Further, this change of length of the optical path could be
controlled by a computer associated with a head-mounted display
(HMD), for instance, to perform dynamic, automatic virtual image
depth and location adjustments based upon the distance to a target
object near the HMD.
[0053] FIG. 4A presents a front view of a HMD 400 in an example
embodiment that includes a head-mounted support 409. FIGS. 4B and
4C present the top and side views, respectively, of the HMD in FIG.

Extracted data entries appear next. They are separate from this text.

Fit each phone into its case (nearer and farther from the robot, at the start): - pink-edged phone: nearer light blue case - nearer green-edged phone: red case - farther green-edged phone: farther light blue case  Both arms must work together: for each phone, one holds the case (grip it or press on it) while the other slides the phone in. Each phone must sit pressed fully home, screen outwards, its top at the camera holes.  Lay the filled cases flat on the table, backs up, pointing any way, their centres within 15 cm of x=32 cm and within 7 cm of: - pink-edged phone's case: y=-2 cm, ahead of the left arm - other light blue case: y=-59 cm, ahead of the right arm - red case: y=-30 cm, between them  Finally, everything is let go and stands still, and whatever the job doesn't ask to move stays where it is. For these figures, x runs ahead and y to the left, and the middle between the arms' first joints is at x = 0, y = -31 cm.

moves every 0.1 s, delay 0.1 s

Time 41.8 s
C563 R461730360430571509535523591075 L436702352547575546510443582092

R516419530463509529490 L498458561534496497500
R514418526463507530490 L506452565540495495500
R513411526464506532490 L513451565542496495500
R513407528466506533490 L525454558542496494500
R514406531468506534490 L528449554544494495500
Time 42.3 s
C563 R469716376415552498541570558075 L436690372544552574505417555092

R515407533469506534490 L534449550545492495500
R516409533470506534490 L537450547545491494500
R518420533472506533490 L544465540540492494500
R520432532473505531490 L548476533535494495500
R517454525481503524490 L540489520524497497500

4A. Although an example embodiment is provided in an eyeglasses
frame format, it will be understood that wearable systems and HMDs
may take other forms, such as hats, goggles, masks, headbands and
helmets. The head-mounted support 409 includes lens frames 412 and
414, a center frame support 418, lens elements 410 and 412, and
extending side-arms 420 and 422. The center frame support 418 and
side-arms 420 and 422 are configured to secure the head-mounted
support 409 to the wearer's head via the wearer's nose and ears,
respectively. Each of the frame elements 412, 414, and 418 and the
extending side-arms 420 and 422 may be formed of a solid structure
of plastic or metal, or may be formed of a hollow structure of
similar material so as to allow wiring and component interconnects
to be internally routed through the head-mounted support 409.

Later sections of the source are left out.